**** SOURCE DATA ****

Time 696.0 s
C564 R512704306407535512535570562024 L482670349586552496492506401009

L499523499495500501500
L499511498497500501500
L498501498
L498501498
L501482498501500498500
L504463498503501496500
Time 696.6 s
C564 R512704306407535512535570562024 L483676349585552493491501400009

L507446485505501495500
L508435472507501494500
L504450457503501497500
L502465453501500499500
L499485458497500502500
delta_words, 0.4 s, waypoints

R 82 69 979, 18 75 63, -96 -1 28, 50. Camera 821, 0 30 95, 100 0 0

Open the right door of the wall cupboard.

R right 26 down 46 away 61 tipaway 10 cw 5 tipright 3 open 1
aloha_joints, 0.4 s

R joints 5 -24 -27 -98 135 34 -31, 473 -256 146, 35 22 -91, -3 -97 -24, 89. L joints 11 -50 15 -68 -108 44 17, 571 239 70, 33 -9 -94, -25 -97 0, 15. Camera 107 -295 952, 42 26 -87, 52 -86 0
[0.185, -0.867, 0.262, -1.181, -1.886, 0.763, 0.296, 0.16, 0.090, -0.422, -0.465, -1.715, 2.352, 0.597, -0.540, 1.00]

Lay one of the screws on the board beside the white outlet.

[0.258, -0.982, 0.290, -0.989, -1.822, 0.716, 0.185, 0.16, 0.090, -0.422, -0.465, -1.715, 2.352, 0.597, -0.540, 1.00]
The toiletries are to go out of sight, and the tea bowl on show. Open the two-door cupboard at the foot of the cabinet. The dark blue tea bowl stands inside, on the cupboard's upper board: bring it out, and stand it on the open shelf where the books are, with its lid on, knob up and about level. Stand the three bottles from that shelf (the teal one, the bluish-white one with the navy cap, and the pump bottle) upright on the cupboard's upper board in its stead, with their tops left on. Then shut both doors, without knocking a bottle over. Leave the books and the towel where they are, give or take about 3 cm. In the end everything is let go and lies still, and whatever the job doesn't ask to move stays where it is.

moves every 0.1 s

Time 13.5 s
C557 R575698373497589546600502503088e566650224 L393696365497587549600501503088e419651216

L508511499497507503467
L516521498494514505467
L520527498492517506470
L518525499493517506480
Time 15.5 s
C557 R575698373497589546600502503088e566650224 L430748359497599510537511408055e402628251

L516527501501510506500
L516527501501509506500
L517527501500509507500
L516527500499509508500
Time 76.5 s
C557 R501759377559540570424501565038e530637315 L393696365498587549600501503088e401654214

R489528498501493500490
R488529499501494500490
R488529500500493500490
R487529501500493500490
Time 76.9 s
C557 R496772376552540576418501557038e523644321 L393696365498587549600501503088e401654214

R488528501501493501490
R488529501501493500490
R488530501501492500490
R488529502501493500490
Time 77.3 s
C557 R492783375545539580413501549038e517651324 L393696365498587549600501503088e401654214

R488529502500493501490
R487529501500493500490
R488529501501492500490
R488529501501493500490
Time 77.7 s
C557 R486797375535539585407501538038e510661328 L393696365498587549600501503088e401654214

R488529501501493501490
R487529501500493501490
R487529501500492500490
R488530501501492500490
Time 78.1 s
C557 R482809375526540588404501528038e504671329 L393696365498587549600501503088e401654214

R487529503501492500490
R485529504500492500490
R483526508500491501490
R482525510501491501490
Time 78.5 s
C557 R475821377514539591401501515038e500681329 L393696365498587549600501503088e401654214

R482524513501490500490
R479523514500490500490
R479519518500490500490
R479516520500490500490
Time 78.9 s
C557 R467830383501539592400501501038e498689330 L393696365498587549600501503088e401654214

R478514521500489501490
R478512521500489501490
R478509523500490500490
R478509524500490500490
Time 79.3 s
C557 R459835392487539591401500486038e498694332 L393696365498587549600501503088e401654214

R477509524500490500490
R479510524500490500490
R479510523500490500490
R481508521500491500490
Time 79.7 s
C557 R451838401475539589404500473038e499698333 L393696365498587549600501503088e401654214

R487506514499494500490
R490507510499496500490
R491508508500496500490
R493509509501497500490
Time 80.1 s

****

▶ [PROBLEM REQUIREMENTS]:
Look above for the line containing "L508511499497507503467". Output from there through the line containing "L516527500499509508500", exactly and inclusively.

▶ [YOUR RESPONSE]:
L508511499497507503467
L516521498494514505467
L520527498492517506470
L518525499493517506480
Time 15.5 s
C557 R575698373497589546600502503088e566650224 L430748359497599510537511408055e402628251

L516527501501510506500
L516527501501509506500
L517527501500509507500
L516527500499509508500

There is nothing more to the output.